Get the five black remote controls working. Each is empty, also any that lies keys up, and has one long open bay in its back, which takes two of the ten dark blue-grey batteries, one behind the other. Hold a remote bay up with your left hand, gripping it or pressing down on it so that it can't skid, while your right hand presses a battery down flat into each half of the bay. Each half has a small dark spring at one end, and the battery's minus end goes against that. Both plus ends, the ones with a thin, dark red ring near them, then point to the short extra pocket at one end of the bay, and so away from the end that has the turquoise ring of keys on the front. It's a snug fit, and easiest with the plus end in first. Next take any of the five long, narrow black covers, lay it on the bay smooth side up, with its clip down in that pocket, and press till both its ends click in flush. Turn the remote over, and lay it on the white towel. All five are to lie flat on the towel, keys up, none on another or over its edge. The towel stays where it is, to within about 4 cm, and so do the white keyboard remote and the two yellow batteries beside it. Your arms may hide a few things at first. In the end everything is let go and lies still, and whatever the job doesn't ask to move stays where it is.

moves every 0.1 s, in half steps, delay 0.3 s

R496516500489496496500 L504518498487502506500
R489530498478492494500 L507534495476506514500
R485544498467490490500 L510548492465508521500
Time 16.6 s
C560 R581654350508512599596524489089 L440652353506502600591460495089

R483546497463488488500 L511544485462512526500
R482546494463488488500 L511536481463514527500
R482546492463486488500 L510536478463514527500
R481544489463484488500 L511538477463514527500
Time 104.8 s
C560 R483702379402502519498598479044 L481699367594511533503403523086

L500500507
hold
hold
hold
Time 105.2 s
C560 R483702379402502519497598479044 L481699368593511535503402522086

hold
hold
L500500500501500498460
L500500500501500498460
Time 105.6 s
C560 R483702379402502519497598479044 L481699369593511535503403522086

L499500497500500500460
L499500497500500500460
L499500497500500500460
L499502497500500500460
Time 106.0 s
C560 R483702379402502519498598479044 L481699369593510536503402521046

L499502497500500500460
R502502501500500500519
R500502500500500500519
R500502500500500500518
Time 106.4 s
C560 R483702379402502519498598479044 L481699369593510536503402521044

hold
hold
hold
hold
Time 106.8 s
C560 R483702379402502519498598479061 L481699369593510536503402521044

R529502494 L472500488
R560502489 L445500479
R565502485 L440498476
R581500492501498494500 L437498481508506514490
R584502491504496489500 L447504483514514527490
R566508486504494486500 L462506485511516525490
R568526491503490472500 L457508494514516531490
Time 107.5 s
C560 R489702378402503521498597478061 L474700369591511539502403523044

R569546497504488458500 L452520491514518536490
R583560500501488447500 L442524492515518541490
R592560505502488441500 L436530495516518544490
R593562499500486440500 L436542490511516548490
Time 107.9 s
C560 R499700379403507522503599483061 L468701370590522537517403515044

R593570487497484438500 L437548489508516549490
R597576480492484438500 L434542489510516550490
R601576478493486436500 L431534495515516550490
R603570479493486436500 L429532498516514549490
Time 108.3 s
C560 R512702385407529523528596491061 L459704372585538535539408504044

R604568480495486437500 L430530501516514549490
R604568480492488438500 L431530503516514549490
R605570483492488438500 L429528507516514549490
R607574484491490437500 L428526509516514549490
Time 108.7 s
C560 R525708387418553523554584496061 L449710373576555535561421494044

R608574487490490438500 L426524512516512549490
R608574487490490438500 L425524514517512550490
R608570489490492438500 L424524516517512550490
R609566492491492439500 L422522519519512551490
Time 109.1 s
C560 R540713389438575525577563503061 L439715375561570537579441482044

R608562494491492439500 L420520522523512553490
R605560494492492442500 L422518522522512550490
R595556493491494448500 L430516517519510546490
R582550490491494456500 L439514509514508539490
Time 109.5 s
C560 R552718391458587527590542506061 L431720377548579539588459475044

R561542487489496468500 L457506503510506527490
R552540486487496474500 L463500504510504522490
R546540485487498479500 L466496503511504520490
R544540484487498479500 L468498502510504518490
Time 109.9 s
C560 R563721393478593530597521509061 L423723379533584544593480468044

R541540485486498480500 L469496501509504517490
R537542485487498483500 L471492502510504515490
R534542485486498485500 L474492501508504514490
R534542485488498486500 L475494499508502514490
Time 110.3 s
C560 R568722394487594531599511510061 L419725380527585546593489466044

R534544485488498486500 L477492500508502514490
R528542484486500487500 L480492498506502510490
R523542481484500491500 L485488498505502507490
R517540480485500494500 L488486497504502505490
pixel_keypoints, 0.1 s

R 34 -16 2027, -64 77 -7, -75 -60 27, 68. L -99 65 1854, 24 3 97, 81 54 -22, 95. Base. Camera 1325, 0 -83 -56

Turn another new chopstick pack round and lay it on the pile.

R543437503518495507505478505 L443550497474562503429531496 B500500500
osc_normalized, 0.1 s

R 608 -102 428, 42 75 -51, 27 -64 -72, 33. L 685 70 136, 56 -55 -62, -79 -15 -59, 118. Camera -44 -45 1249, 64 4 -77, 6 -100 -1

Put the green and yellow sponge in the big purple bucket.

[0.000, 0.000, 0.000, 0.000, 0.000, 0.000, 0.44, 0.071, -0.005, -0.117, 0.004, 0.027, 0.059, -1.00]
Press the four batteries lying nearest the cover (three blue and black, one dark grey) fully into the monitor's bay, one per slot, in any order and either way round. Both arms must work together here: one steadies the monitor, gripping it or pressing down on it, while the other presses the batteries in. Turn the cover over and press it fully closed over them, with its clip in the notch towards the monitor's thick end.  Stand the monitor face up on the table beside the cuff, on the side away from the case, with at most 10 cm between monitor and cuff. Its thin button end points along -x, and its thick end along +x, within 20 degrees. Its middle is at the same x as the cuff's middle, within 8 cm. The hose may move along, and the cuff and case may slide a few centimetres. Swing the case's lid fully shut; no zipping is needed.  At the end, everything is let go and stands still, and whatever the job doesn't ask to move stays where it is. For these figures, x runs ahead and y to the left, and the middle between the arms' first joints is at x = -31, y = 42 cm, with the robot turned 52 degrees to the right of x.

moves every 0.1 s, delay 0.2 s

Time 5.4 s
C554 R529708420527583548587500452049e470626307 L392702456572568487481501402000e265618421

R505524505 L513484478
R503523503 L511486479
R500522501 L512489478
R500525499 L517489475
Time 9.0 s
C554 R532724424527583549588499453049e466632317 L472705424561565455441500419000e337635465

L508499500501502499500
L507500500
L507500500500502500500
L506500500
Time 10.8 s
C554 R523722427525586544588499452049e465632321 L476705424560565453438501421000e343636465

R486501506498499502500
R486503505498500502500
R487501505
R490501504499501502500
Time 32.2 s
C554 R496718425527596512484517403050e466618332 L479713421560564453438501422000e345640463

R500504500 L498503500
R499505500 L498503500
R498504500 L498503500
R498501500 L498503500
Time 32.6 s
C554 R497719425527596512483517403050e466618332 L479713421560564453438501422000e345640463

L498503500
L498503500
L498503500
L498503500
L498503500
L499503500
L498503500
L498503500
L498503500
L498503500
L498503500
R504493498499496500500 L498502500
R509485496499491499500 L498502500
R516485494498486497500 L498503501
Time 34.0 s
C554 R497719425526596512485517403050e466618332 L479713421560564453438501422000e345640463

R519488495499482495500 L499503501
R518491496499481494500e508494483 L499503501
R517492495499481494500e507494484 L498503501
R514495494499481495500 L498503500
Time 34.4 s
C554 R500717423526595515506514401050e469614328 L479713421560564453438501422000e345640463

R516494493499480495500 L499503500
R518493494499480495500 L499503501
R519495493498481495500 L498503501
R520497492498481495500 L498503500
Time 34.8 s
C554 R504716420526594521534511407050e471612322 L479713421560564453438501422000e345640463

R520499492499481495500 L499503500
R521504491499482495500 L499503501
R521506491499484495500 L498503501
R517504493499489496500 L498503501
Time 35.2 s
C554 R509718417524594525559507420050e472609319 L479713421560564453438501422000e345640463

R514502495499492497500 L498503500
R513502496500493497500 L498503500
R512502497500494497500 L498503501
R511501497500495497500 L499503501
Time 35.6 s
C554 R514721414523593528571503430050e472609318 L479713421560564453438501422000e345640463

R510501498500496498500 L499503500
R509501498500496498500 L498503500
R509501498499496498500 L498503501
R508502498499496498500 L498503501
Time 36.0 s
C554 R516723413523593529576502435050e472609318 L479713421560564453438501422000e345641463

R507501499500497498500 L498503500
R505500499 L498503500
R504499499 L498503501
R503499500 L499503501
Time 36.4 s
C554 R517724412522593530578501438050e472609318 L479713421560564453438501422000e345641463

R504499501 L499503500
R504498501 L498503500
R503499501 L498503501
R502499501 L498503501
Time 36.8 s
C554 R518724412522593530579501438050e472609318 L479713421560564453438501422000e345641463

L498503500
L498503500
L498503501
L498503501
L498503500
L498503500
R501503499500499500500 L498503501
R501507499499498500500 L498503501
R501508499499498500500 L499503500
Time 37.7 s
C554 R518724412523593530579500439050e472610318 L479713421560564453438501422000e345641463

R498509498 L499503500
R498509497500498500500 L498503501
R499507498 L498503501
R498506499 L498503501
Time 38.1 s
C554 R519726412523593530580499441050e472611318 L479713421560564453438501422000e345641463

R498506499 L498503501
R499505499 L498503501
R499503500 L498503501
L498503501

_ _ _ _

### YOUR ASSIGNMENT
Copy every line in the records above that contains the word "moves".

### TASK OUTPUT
moves every 0.1 s, in half steps, delay 0.3 s
moves every 0.1 s, delay 0.2 s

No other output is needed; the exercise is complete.